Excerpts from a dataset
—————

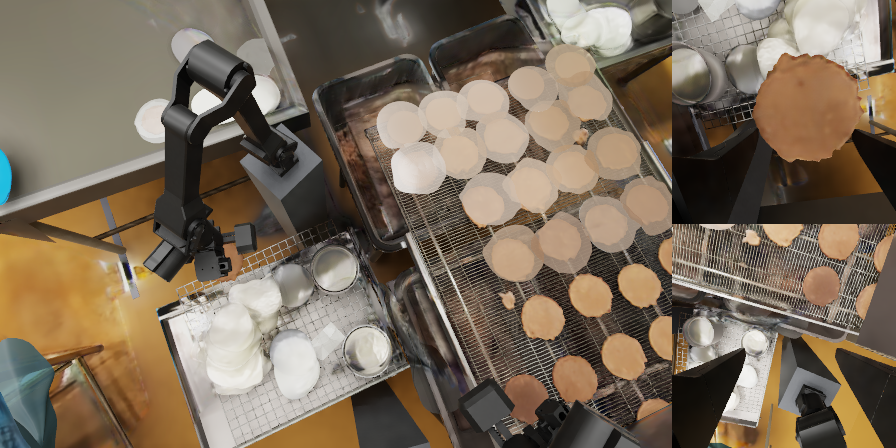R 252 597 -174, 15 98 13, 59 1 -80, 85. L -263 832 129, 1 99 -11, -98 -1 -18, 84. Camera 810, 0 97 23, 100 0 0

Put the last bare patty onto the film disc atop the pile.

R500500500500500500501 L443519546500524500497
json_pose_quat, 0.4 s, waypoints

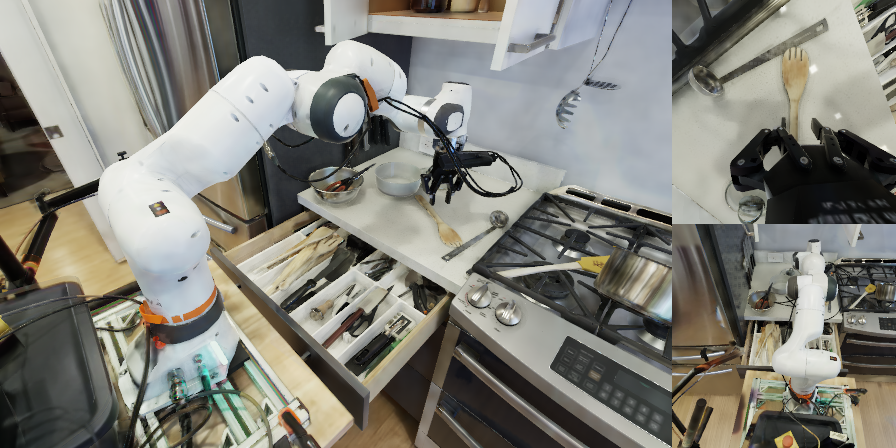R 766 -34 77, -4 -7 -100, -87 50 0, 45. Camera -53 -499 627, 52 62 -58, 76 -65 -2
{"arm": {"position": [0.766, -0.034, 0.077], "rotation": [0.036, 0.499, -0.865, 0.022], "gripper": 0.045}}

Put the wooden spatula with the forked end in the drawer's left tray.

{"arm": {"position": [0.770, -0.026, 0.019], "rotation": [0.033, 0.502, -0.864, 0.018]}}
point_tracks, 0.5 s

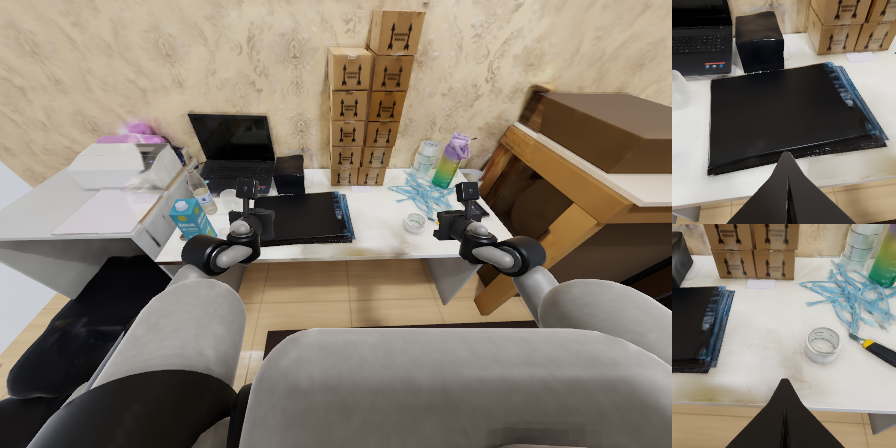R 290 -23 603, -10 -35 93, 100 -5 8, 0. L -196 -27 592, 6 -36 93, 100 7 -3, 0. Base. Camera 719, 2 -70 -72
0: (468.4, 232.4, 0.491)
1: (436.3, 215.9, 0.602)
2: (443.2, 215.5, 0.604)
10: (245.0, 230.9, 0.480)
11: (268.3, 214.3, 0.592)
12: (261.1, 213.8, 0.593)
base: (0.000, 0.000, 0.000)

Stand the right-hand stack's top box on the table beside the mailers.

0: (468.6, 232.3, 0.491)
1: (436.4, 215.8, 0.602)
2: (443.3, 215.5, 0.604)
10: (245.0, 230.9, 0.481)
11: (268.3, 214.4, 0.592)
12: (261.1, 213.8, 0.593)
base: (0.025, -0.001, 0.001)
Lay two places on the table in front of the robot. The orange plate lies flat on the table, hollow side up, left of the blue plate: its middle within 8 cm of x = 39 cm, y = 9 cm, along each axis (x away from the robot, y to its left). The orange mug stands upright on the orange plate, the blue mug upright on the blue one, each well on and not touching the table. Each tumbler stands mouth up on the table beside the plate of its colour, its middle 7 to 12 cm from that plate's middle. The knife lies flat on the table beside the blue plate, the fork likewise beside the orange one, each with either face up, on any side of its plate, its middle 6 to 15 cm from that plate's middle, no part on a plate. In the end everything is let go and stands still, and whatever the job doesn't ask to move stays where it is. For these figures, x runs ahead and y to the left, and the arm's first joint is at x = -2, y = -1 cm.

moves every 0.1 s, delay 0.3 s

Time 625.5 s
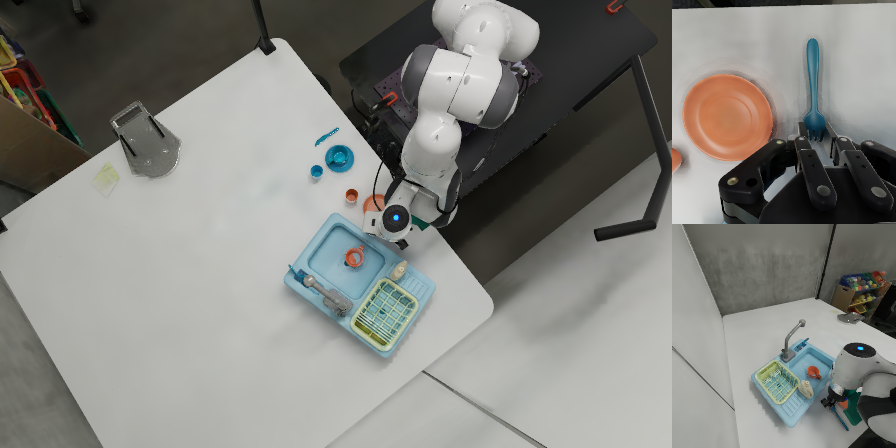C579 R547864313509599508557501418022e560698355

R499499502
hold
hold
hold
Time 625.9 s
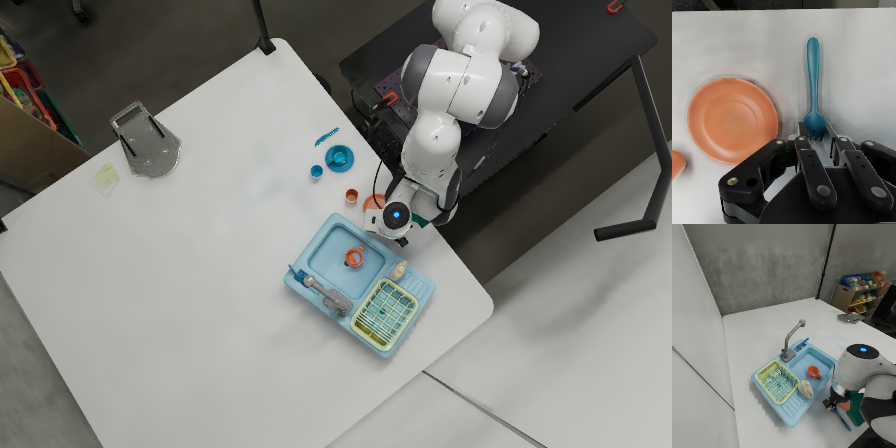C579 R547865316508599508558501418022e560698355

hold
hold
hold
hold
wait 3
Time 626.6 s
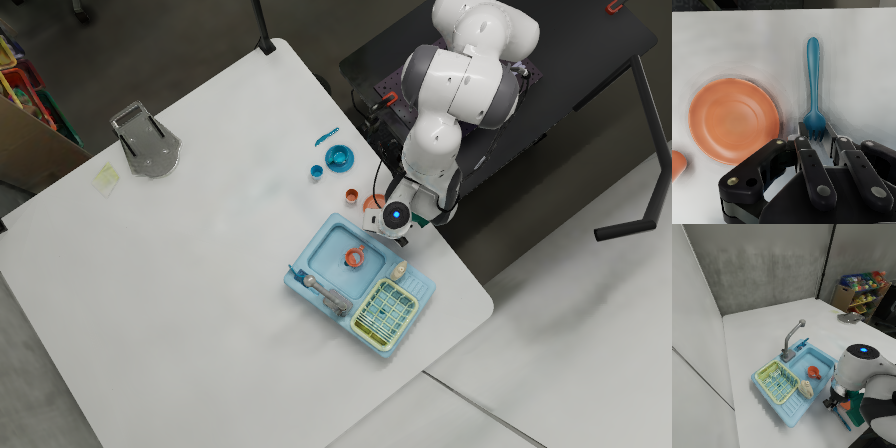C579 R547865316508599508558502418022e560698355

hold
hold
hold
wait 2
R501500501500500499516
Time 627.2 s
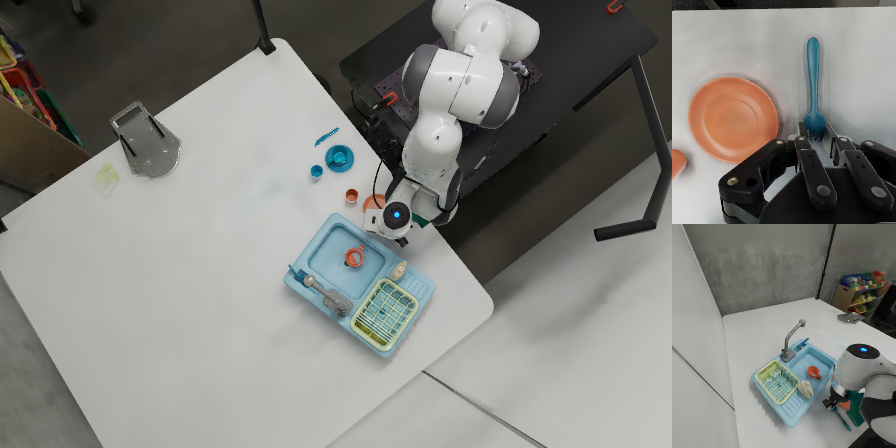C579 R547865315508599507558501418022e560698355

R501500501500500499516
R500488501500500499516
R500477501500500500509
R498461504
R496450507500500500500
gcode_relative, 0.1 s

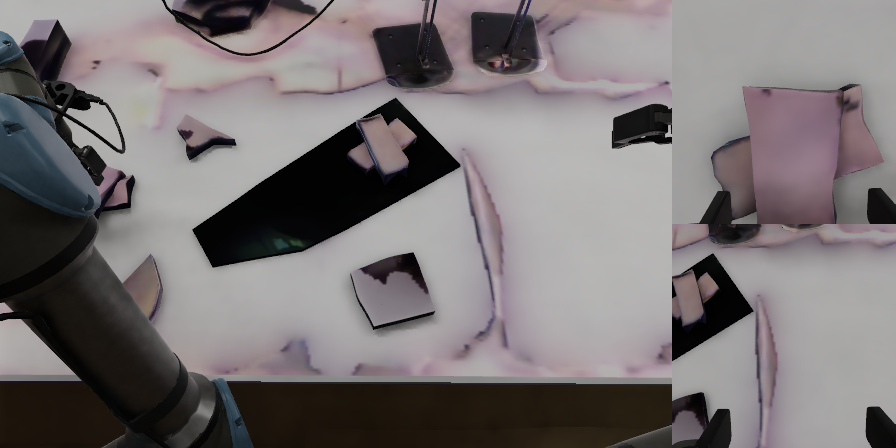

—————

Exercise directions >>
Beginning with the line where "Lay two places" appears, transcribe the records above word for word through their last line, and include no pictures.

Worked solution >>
Lay two places on the table in front of the robot. The orange plate lies flat on the table, hollow side up, left of the blue plate: its middle within 8 cm of x = 39 cm, y = 9 cm, along each axis (x away from the robot, y to its left). The orange mug stands upright on the orange plate, the blue mug upright on the blue one, each well on and not touching the table. Each tumbler stands mouth up on the table beside the plate of its colour, its middle 7 to 12 cm from that plate's middle. The knife lies flat on the table beside the blue plate, the fork likewise beside the orange one, each with either face up, on any side of its plate, its middle 6 to 15 cm from that plate's middle, no part on a plate. In the end everything is let go and stands still, and whatever the job doesn't ask to move stays where it is. For these figures, x runs ahead and y to the left, and the arm's first joint is at x = -2, y = -1 cm.

moves every 0.1 s, delay 0.3 s

Time 625.5 s
C579 R547864313509599508557501418022e560698355

R499499502
hold
hold
hold
Time 625.9 s
C579 R547865316508599508558501418022e560698355

hold
hold
hold
hold
wait 3
Time 626.6 s
C579 R547865316508599508558502418022e560698355

hold
hold
hold
wait 2
R501500501500500499516
Time 627.2 s
C579 R547865315508599507558501418022e560698355

R501500501500500499516
R500488501500500499516
R500477501500500500509
R498461504
R496450507500500500500
gcode_relative, 0.1 s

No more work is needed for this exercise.